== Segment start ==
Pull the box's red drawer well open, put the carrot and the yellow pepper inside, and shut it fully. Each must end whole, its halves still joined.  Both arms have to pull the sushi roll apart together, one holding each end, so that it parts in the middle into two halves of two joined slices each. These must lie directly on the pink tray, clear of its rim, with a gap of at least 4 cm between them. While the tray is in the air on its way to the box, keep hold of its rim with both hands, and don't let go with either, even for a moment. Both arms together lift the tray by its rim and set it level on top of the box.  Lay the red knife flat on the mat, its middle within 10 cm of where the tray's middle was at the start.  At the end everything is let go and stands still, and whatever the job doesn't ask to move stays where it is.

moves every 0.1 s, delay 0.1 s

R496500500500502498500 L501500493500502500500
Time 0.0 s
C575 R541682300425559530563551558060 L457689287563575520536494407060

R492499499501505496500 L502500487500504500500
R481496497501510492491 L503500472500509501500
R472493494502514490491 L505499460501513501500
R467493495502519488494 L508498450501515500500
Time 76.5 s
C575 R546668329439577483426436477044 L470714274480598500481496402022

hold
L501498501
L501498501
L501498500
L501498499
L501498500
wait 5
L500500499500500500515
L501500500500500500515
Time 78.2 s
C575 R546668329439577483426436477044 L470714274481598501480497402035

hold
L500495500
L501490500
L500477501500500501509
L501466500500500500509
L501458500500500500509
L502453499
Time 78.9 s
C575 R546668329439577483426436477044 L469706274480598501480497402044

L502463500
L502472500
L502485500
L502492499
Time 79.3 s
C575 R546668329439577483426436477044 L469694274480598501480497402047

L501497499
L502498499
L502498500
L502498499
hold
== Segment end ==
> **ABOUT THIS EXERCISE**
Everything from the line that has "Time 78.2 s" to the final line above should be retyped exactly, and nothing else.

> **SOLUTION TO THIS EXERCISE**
Time 78.2 s
C575 R546668329439577483426436477044 L470714274481598501480497402035

hold
L500495500
L501490500
L500477501500500501509
L501466500500500500509
L501458500500500500509
L502453499
Time 78.9 s
C575 R546668329439577483426436477044 L469706274480598501480497402044

L502463500
L502472500
L502485500
L502492499
Time 79.3 s
C575 R546668329439577483426436477044 L469694274480598501480497402047

L501497499
L502498499
L502498500
L502498499
hold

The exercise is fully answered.